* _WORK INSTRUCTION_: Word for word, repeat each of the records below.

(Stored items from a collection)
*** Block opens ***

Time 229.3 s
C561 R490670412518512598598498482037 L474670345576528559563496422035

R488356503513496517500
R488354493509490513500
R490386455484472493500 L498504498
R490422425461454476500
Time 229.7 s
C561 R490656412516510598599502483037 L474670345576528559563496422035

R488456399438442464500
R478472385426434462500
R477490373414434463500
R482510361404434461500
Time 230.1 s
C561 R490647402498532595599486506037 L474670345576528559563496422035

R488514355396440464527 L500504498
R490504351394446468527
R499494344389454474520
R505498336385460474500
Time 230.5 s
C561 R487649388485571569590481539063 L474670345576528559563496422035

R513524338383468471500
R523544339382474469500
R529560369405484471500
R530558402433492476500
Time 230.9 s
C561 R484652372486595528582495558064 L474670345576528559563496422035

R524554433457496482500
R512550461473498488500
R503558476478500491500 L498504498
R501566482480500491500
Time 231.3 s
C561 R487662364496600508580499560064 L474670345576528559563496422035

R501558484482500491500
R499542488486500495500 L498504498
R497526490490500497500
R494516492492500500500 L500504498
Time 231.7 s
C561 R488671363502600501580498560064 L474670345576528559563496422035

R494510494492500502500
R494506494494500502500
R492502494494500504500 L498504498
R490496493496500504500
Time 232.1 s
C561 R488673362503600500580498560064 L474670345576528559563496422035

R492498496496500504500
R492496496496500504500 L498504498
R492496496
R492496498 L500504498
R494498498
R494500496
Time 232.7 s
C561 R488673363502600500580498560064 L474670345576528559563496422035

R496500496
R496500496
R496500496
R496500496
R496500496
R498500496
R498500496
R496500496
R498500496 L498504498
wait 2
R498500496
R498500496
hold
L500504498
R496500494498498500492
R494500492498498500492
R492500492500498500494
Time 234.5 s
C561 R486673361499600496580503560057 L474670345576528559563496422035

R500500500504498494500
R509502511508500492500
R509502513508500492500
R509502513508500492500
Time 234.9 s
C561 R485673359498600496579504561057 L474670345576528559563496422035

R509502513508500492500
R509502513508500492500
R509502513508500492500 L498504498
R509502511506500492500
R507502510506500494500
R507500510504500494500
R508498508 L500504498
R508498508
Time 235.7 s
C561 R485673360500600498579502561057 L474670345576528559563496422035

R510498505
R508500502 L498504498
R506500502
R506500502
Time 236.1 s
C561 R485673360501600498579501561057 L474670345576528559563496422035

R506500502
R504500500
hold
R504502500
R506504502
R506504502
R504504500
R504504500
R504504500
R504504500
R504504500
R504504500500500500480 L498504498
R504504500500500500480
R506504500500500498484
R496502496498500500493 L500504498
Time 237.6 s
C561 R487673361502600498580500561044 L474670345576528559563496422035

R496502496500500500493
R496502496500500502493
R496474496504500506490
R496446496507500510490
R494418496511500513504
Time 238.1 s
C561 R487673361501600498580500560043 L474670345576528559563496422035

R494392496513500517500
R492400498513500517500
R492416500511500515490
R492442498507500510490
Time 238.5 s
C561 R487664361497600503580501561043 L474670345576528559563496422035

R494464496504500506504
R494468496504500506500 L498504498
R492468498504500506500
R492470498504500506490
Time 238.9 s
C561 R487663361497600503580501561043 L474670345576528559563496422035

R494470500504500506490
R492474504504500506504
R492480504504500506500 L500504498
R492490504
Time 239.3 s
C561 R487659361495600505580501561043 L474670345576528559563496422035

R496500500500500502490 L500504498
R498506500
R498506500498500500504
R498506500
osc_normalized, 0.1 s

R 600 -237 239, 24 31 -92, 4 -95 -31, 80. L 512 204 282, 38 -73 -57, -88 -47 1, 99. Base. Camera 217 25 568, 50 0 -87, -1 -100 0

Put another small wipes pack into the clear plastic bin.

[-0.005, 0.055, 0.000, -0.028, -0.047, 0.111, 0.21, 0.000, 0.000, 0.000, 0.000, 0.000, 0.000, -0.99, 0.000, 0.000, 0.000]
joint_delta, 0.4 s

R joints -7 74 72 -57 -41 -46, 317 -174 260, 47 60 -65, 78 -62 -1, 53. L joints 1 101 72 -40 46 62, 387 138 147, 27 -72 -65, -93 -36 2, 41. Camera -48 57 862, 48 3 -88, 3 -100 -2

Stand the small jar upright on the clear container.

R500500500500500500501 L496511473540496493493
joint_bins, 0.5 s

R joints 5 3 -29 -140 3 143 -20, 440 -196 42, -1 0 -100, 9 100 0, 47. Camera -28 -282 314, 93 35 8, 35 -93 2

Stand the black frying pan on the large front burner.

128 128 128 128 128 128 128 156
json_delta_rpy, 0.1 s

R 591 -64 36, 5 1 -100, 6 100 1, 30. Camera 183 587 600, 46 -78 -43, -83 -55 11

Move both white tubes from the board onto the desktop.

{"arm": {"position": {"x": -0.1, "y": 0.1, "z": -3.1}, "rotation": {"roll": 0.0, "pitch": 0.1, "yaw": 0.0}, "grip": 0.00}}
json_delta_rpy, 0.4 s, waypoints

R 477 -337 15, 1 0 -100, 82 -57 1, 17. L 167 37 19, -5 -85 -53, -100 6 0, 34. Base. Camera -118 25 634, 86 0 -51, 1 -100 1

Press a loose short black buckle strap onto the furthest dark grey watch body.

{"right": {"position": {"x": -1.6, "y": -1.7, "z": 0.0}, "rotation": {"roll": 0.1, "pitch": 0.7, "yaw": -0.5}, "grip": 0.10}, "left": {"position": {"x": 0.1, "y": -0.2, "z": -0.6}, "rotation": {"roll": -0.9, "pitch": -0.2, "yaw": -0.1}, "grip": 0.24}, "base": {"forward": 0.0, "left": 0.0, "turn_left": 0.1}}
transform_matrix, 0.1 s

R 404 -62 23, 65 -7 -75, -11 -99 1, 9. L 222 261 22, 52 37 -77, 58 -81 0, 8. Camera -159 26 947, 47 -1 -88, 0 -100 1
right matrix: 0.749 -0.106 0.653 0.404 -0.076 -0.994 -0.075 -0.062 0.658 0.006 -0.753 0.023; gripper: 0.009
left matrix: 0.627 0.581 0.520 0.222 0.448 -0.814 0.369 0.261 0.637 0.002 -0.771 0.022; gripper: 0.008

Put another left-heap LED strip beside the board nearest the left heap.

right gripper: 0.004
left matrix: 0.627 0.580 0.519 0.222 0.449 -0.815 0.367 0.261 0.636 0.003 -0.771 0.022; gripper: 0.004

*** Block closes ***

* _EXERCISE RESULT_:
Time 229.3 s
C561 R490670412518512598598498482037 L474670345576528559563496422035

R488356503513496517500
R488354493509490513500
R490386455484472493500 L498504498
R490422425461454476500
Time 229.7 s
C561 R490656412516510598599502483037 L474670345576528559563496422035

R488456399438442464500
R478472385426434462500
R477490373414434463500
R482510361404434461500
Time 230.1 s
C561 R490647402498532595599486506037 L474670345576528559563496422035

R488514355396440464527 L500504498
R490504351394446468527
R499494344389454474520
R505498336385460474500
Time 230.5 s
C561 R487649388485571569590481539063 L474670345576528559563496422035

R513524338383468471500
R523544339382474469500
R529560369405484471500
R530558402433492476500
Time 230.9 s
C561 R484652372486595528582495558064 L474670345576528559563496422035

R524554433457496482500
R512550461473498488500
R503558476478500491500 L498504498
R501566482480500491500
Time 231.3 s
C561 R487662364496600508580499560064 L474670345576528559563496422035

R501558484482500491500
R499542488486500495500 L498504498
R497526490490500497500
R494516492492500500500 L500504498
Time 231.7 s
C561 R488671363502600501580498560064 L474670345576528559563496422035

R494510494492500502500
R494506494494500502500
R492502494494500504500 L498504498
R490496493496500504500
Time 232.1 s
C561 R488673362503600500580498560064 L474670345576528559563496422035

R492498496496500504500
R492496496496500504500 L498504498
R492496496
R492496498 L500504498
R494498498
R494500496
Time 232.7 s
C561 R488673363502600500580498560064 L474670345576528559563496422035

R496500496
R496500496
R496500496
R496500496
R496500496
R498500496
R498500496
R496500496
R498500496 L498504498
wait 2
R498500496
R498500496
hold
L500504498
R496500494498498500492
R494500492498498500492
R492500492500498500494
Time 234.5 s
C561 R486673361499600496580503560057 L474670345576528559563496422035

R500500500504498494500
R509502511508500492500
R509502513508500492500
R509502513508500492500
Time 234.9 s
C561 R485673359498600496579504561057 L474670345576528559563496422035

R509502513508500492500
R509502513508500492500
R509502513508500492500 L498504498
R509502511506500492500
R507502510506500494500
R507500510504500494500
R508498508 L500504498
R508498508
Time 235.7 s
C561 R485673360500600498579502561057 L474670345576528559563496422035

R510498505
R508500502 L498504498
R506500502
R506500502
Time 236.1 s
C561 R485673360501600498579501561057 L474670345576528559563496422035

R506500502
R504500500
hold
R504502500
R506504502
R506504502
R504504500
R504504500
R504504500
R504504500
R504504500
R504504500500500500480 L498504498
R504504500500500500480
R506504500500500498484
R496502496498500500493 L500504498
Time 237.6 s
C561 R487673361502600498580500561044 L474670345576528559563496422035

R496502496500500500493
R496502496500500502493
R496474496504500506490
R496446496507500510490
R494418496511500513504
Time 238.1 s
C561 R487673361501600498580500560043 L474670345576528559563496422035

R494392496513500517500
R492400498513500517500
R492416500511500515490
R492442498507500510490
Time 238.5 s
C561 R487664361497600503580501561043 L474670345576528559563496422035

R494464496504500506504
R494468496504500506500 L498504498
R492468498504500506500
R492470498504500506490
Time 238.9 s
C561 R487663361497600503580501561043 L474670345576528559563496422035

R494470500504500506490
R492474504504500506504
R492480504504500506500 L500504498
R492490504
Time 239.3 s
C561 R487659361495600505580501561043 L474670345576528559563496422035

R496500500500500502490 L500504498
R498506500
R498506500498500500504
R498506500
osc_normalized, 0.1 s

R 600 -237 239, 24 31 -92, 4 -95 -31, 80. L 512 204 282, 38 -73 -57, -88 -47 1, 99. Base. Camera 217 25 568, 50 0 -87, -1 -100 0

Put another small wipes pack into the clear plastic bin.

[-0.005, 0.055, 0.000, -0.028, -0.047, 0.111, 0.21, 0.000, 0.000, 0.000, 0.000, 0.000, 0.000, -0.99, 0.000, 0.000, 0.000]
joint_delta, 0.4 s

R joints -7 74 72 -57 -41 -46, 317 -174 260, 47 60 -65, 78 -62 -1, 53. L joints 1 101 72 -40 46 62, 387 138 147, 27 -72 -65, -93 -36 2, 41. Camera -48 57 862, 48 3 -88, 3 -100 -2

Stand the small jar upright on the clear container.

R500500500500500500501 L496511473540496493493
joint_bins, 0.5 s

R joints 5 3 -29 -140 3 143 -20, 440 -196 42, -1 0 -100, 9 100 0, 47. Camera -28 -282 314, 93 35 8, 35 -93 2

Stand the black frying pan on the large front burner.

128 128 128 128 128 128 128 156
json_delta_rpy, 0.1 s

R 591 -64 36, 5 1 -100, 6 100 1, 30. Camera 183 587 600, 46 -78 -43, -83 -55 11

Move both white tubes from the board onto the desktop.

{"arm": {"position": {"x": -0.1, "y": 0.1, "z": -3.1}, "rotation": {"roll": 0.0, "pitch": 0.1, "yaw": 0.0}, "grip": 0.00}}
json_delta_rpy, 0.4 s, waypoints

R 477 -337 15, 1 0 -100, 82 -57 1, 17. L 167 37 19, -5 -85 -53, -100 6 0, 34. Base. Camera -118 25 634, 86 0 -51, 1 -100 1

Press a loose short black buckle strap onto the furthest dark grey watch body.

{"right": {"position": {"x": -1.6, "y": -1.7, "z": 0.0}, "rotation": {"roll": 0.1, "pitch": 0.7, "yaw": -0.5}, "grip": 0.10}, "left": {"position": {"x": 0.1, "y": -0.2, "z": -0.6}, "rotation": {"roll": -0.9, "pitch": -0.2, "yaw": -0.1}, "grip": 0.24}, "base": {"forward": 0.0, "left": 0.0, "turn_left": 0.1}}
transform_matrix, 0.1 s

R 404 -62 23, 65 -7 -75, -11 -99 1, 9. L 222 261 22, 52 37 -77, 58 -81 0, 8. Camera -159 26 947, 47 -1 -88, 0 -100 1
right matrix: 0.749 -0.106 0.653 0.404 -0.076 -0.994 -0.075 -0.062 0.658 0.006 -0.753 0.023; gripper: 0.009
left matrix: 0.627 0.581 0.520 0.222 0.448 -0.814 0.369 0.261 0.637 0.002 -0.771 0.022; gripper: 0.008

Put another left-heap LED strip beside the board nearest the left heap.

right gripper: 0.004
left matrix: 0.627 0.580 0.519 0.222 0.449 -0.815 0.367 0.261 0.636 0.003 -0.771 0.022; gripper: 0.004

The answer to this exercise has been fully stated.